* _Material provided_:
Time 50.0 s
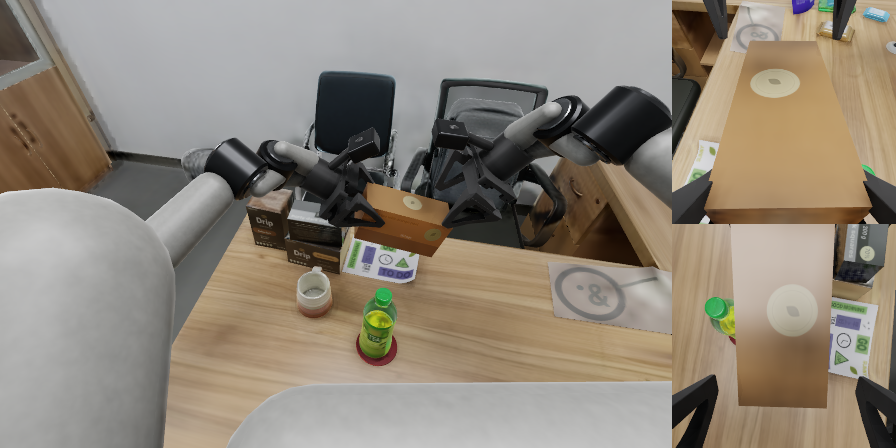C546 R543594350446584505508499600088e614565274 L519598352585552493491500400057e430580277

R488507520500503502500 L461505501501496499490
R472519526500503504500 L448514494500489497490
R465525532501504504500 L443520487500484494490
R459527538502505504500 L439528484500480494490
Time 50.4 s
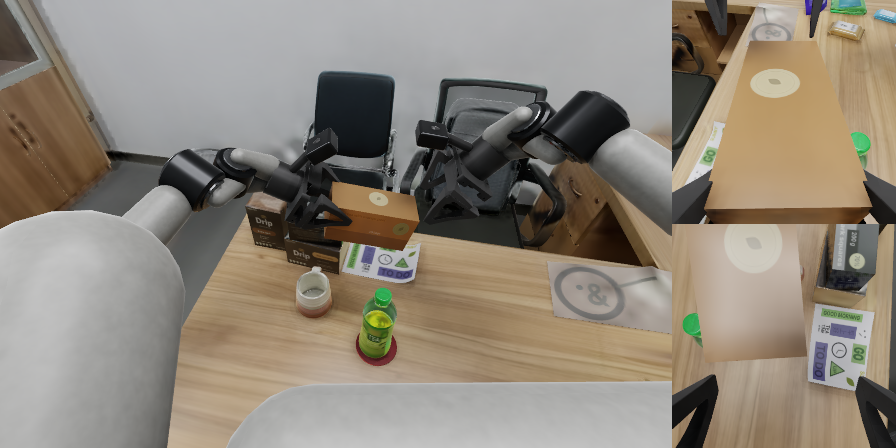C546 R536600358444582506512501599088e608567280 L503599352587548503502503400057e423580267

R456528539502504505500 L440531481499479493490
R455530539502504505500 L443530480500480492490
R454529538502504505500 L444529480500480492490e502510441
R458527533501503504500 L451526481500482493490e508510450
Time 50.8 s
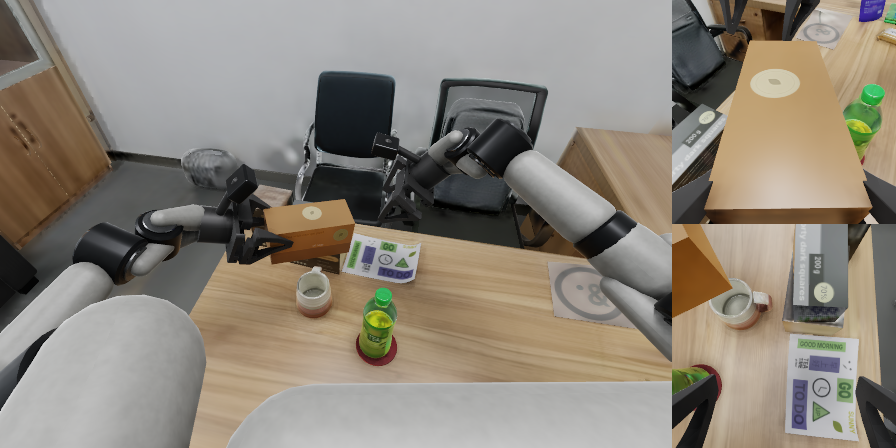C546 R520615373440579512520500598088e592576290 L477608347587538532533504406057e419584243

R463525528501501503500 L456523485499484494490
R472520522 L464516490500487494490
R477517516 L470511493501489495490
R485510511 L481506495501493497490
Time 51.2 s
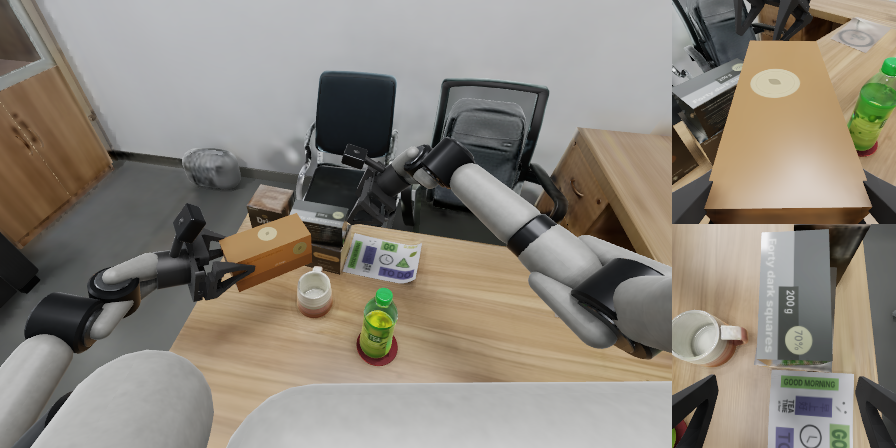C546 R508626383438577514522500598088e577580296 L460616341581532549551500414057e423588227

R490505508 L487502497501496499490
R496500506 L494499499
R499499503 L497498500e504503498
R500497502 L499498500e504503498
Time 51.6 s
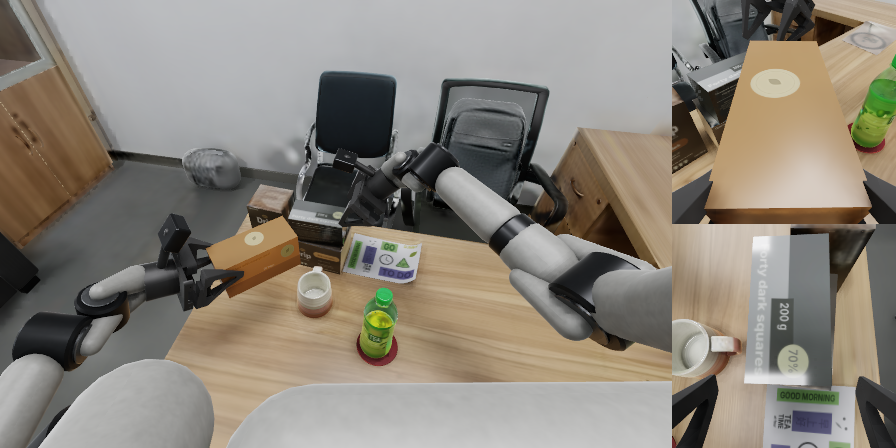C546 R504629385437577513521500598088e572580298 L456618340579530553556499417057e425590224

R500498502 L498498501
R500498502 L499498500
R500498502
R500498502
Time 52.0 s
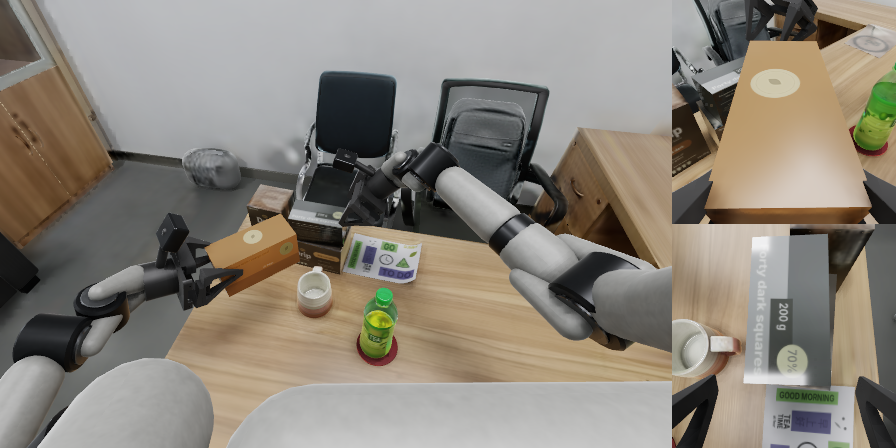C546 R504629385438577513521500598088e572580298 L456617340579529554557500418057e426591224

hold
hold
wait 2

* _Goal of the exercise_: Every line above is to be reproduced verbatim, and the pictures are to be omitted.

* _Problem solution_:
Time 50.0 s
C546 R543594350446584505508499600088e614565274 L519598352585552493491500400057e430580277

R488507520500503502500 L461505501501496499490
R472519526500503504500 L448514494500489497490
R465525532501504504500 L443520487500484494490
R459527538502505504500 L439528484500480494490
Time 50.4 s
C546 R536600358444582506512501599088e608567280 L503599352587548503502503400057e423580267

R456528539502504505500 L440531481499479493490
R455530539502504505500 L443530480500480492490
R454529538502504505500 L444529480500480492490e502510441
R458527533501503504500 L451526481500482493490e508510450
Time 50.8 s
C546 R520615373440579512520500598088e592576290 L477608347587538532533504406057e419584243

R463525528501501503500 L456523485499484494490
R472520522 L464516490500487494490
R477517516 L470511493501489495490
R485510511 L481506495501493497490
Time 51.2 s
C546 R508626383438577514522500598088e577580296 L460616341581532549551500414057e423588227

R490505508 L487502497501496499490
R496500506 L494499499
R499499503 L497498500e504503498
R500497502 L499498500e504503498
Time 51.6 s
C546 R504629385437577513521500598088e572580298 L456618340579530553556499417057e425590224

R500498502 L498498501
R500498502 L499498500
R500498502
R500498502
Time 52.0 s
C546 R504629385438577513521500598088e572580298 L456617340579529554557500418057e426591224

hold
hold
wait 2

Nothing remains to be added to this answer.